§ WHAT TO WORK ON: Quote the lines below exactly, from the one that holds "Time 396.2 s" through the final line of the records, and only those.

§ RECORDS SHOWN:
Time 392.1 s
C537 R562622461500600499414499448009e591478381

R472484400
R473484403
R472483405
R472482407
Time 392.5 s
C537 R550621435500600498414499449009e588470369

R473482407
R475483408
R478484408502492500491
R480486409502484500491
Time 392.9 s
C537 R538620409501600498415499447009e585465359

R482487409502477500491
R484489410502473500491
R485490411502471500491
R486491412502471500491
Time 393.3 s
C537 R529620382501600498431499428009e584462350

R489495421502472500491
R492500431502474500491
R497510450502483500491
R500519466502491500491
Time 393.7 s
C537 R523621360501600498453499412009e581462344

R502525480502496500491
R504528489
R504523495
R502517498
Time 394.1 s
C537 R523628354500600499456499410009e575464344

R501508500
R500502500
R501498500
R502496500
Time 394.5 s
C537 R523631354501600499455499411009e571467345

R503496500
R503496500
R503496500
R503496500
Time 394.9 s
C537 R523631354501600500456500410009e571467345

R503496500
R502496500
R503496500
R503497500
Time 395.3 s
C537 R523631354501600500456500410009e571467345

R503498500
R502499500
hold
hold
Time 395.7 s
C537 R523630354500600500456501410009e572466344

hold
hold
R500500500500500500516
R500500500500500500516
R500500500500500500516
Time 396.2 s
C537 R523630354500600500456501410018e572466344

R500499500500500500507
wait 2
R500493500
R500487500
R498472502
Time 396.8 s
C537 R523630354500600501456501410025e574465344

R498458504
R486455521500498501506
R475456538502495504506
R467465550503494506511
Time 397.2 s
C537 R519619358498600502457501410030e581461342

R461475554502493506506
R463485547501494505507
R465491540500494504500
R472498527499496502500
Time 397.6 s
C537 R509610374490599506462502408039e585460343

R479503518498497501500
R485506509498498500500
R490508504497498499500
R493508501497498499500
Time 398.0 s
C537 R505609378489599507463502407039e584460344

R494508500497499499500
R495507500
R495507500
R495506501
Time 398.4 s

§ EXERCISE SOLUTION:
Time 396.2 s
C537 R523630354500600500456501410018e572466344

R500499500500500500507
wait 2
R500493500
R500487500
R498472502
Time 396.8 s
C537 R523630354500600501456501410025e574465344

R498458504
R486455521500498501506
R475456538502495504506
R467465550503494506511
Time 397.2 s
C537 R519619358498600502457501410030e581461342

R461475554502493506506
R463485547501494505507
R465491540500494504500
R472498527499496502500
Time 397.6 s
C537 R509610374490599506462502408039e585460343

R479503518498497501500
R485506509498498500500
R490508504497498499500
R493508501497498499500
Time 398.0 s
C537 R505609378489599507463502407039e584460344

R494508500497499499500
R495507500
R495507500
R495506501
Time 398.4 s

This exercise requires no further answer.